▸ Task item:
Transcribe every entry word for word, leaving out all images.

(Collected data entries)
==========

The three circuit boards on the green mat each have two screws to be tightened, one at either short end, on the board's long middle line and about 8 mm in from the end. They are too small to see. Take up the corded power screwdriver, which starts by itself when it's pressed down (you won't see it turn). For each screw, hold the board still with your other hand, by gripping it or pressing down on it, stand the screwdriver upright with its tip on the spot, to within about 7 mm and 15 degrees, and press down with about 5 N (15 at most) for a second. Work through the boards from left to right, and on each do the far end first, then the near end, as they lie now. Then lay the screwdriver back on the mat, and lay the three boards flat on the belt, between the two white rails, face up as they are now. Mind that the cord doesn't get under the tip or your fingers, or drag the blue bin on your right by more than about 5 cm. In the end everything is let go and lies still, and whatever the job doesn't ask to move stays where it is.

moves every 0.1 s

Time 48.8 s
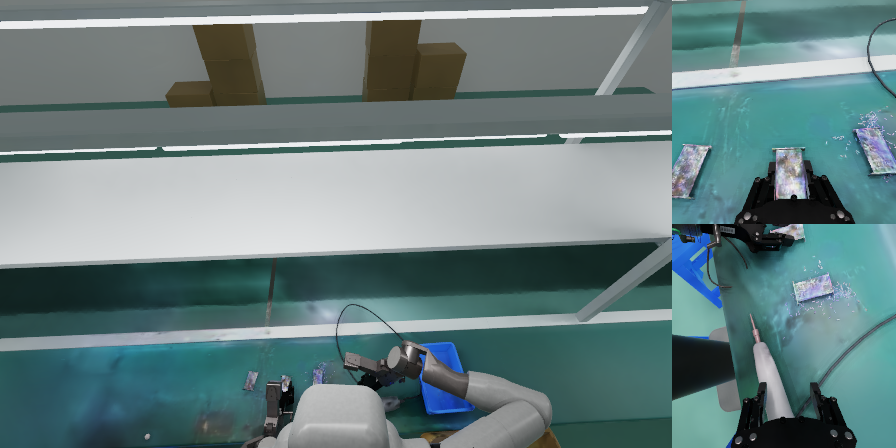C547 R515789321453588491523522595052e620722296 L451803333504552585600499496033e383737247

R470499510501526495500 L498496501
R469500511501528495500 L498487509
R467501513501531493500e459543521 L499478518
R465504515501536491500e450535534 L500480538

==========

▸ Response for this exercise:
The three circuit boards on the green mat each have two screws to be tightened, one at either short end, on the board's long middle line and about 8 mm in from the end. They are too small to see. Take up the corded power screwdriver, which starts by itself when it's pressed down (you won't see it turn). For each screw, hold the board still with your other hand, by gripping it or pressing down on it, stand the screwdriver upright with its tip on the spot, to within about 7 mm and 15 degrees, and press down with about 5 N (15 at most) for a second. Work through the boards from left to right, and on each do the far end first, then the near end, as they lie now. Then lay the screwdriver back on the mat, and lay the three boards flat on the belt, between the two white rails, face up as they are now. Mind that the cord doesn't get under the tip or your fingers, or drag the blue bin on your right by more than about 5 cm. In the end everything is let go and lies still, and whatever the job doesn't ask to move stays where it is.

moves every 0.1 s

Time 48.8 s
C547 R515789321453588491523522595052e620722296 L451803333504552585600499496033e383737247

R470499510501526495500 L498496501
R469500511501528495500 L498487509
R467501513501531493500e459543521 L499478518
R465504515501536491500e450535534 L500480538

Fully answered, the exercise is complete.